In lieu of an abstract, here is a brief excerpt of the content:

  • New Turns in Jewish Historiography?
  • Todd M. Endelman
Gideon Reuveni and Sarah Wobick-Segev, eds. The Economy in Jewish History: New Perspectives on the Interrelationship between Ethnicity and Economic Life. New York and Oxford: Berghahn Books, 2011. Pp. x + 239.
Gideon Reuveni and Nils Roemer, eds. Longing, Belonging, and the Making of Jewish Consumer Culture. Institute of Jewish Studies Studies in Judaica 11. Leiden and Boston: Brill, 2010. Pp. xii + 233.

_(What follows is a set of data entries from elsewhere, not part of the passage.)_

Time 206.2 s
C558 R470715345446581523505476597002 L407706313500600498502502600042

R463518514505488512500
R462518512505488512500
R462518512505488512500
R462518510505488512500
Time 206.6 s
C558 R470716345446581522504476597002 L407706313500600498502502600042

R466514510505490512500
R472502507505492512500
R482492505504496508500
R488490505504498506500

The content of Jewish history—the actors and the actions on which the historian focuses—remains a matter of dispute. While the social upheaval and intellectual ferment that transformed the writing of academic history in the 1960s and 1970s also broadened the Jewish historiographical stage, no consensus emerged about how the historian was to integrate those who had previously been excluded from it into the larger narrative. Were they now to become the center of attention, displacing heretofore hegemonic political, intellectual, and economic elites? Or were they to share the stage uneasily with those already there? Moreover, the question of whose behavior was more significant—that is, whose behavior the historian should privilege—depends on subjective assessments of what constitutes “significance.” This is a problem that continues to bedevil the writing of Jewish history, even if historians rarely acknowledge it.

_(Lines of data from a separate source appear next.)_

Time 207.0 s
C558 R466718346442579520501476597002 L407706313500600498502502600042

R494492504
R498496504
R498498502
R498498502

Beyond this question lurks another equally perplexing question of prioritization. Even were there consensus about which kinds of Jews merit the historian’s attention, the question of which of their myriad behaviors and emotional states deserve exploration remains. Thinking and writing? Buying and selling? Courting and marrying? Soldiering? Politicking? Praying? Consuming? Pursuing leisure? This question, in turn, raises still another question. Were there distinctive ways in which Jews did [End Page 589] these things? This issue is critical because it speaks to what constitutes the distinctiveness of Jewish history as a field in the modern period—those characteristics, traits, and qualities that make it impossible to fold the Jewish experience into the history of those in whose midst Jews lived.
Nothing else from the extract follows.